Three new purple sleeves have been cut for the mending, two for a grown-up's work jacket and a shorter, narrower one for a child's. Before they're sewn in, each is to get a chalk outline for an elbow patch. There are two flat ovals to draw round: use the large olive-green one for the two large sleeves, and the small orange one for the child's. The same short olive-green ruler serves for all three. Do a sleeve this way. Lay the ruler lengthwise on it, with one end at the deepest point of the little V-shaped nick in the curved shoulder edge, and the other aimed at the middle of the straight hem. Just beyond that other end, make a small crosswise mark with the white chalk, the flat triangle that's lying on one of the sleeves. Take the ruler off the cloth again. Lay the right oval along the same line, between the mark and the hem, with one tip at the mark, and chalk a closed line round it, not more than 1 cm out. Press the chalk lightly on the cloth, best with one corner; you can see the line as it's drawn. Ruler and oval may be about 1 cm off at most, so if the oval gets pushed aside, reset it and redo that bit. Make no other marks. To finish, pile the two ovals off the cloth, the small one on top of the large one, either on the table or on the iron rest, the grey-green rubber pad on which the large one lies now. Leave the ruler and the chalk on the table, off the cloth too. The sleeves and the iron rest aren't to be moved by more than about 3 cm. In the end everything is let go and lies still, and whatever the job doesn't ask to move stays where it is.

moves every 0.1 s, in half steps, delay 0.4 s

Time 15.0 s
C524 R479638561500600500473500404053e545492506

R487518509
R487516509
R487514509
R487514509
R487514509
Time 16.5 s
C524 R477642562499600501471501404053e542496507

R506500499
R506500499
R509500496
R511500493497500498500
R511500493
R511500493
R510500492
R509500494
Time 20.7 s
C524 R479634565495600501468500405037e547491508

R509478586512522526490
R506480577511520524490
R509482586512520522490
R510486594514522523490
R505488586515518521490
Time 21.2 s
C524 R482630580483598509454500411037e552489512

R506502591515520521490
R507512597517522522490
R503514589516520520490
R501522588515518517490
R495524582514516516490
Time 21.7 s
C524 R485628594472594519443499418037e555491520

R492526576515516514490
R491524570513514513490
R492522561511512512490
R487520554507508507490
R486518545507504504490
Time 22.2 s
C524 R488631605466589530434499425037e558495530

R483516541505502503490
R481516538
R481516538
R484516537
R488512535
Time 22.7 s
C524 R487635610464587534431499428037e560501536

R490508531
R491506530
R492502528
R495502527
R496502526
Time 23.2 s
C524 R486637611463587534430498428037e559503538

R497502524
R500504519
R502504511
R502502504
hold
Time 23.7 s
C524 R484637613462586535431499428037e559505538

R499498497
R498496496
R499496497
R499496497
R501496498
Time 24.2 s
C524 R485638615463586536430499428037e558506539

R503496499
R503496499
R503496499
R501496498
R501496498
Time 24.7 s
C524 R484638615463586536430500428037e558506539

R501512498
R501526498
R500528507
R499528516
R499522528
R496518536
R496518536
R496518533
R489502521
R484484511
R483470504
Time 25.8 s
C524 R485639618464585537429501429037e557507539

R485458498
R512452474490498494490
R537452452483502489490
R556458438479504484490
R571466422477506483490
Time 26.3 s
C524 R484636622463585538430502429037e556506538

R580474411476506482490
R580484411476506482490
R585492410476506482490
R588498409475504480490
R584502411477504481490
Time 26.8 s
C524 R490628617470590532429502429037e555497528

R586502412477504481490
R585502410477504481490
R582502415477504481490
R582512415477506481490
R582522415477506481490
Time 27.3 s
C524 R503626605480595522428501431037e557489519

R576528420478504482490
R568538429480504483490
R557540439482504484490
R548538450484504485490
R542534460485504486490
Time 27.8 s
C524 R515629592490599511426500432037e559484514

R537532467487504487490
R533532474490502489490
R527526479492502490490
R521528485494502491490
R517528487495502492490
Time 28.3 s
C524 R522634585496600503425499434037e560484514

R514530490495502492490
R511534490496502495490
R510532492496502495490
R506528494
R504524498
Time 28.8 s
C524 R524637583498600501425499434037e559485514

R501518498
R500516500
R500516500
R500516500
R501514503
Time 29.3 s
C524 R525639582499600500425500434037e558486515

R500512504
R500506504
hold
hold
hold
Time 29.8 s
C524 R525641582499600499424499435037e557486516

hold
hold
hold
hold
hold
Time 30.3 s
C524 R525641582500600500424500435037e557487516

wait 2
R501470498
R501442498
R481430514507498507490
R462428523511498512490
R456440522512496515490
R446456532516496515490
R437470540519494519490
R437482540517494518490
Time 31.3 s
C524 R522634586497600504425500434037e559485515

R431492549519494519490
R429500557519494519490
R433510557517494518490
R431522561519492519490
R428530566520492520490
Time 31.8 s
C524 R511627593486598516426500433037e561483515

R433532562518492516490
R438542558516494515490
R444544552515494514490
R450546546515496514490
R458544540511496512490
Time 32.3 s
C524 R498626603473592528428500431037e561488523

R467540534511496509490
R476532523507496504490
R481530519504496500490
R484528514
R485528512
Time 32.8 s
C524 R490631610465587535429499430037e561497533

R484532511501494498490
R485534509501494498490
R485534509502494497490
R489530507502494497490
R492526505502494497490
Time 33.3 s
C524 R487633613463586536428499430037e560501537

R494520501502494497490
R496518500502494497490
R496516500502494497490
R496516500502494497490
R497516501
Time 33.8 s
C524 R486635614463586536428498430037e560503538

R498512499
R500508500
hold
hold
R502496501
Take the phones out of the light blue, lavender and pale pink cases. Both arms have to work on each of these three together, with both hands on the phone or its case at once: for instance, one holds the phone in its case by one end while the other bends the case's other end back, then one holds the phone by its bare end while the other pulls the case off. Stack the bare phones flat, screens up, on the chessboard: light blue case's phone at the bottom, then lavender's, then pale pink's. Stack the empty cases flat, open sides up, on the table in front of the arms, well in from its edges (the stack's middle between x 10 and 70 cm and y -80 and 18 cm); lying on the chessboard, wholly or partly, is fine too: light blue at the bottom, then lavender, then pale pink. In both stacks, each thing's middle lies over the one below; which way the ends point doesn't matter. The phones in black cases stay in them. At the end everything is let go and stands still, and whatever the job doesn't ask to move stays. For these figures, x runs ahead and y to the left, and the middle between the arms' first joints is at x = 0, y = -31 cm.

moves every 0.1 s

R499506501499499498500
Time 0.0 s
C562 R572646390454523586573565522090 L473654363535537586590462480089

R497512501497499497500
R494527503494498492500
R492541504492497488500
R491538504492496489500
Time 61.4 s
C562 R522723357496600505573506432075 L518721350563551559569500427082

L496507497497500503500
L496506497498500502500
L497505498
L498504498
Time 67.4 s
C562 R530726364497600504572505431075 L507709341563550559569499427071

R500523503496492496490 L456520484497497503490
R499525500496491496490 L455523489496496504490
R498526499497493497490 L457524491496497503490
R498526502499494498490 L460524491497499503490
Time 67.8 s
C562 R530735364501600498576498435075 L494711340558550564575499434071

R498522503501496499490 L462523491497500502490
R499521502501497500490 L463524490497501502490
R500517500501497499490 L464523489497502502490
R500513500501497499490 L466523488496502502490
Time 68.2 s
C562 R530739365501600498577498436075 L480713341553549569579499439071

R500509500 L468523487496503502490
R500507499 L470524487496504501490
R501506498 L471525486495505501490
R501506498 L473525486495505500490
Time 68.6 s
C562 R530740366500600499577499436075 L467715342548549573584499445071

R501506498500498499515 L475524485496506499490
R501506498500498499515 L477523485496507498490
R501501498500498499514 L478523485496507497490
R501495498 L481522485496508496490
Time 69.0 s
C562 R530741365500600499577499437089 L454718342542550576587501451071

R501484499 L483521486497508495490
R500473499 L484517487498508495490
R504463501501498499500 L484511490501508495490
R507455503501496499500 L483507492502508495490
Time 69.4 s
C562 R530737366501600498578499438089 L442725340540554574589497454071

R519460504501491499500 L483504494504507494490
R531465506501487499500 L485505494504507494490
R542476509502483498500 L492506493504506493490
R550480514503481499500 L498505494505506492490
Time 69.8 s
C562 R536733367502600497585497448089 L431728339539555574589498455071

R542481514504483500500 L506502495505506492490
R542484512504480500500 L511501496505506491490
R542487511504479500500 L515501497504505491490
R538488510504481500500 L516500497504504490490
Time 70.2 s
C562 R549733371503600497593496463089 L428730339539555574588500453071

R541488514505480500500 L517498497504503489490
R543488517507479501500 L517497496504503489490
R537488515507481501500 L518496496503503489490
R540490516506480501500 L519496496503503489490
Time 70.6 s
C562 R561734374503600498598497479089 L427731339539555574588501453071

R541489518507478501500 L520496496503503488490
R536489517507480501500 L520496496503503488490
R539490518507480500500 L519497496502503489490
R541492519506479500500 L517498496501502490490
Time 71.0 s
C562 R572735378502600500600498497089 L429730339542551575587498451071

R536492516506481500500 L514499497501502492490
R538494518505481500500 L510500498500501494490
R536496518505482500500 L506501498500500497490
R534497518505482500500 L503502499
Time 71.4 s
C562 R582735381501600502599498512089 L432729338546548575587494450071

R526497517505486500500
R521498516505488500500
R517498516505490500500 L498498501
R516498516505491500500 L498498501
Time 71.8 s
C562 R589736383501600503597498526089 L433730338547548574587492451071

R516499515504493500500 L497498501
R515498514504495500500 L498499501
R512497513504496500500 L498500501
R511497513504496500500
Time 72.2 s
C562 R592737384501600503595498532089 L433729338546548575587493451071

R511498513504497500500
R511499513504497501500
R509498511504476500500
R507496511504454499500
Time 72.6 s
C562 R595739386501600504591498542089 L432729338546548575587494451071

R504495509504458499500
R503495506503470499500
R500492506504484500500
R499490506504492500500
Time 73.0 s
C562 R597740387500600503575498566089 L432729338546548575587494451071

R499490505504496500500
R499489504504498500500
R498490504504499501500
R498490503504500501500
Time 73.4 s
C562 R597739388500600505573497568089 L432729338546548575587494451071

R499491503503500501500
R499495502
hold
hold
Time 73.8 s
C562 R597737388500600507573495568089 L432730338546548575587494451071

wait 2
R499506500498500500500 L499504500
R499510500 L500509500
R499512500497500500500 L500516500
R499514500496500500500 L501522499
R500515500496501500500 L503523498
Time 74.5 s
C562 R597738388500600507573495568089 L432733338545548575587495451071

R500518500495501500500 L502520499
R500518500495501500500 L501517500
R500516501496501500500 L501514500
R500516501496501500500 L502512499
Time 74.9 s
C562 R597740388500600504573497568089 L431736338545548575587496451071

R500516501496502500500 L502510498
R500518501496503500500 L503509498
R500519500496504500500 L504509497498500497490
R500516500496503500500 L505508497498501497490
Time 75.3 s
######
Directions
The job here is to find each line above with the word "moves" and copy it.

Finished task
moves every 0.1 s, in half steps, delay 0.4 s
moves every 0.1 s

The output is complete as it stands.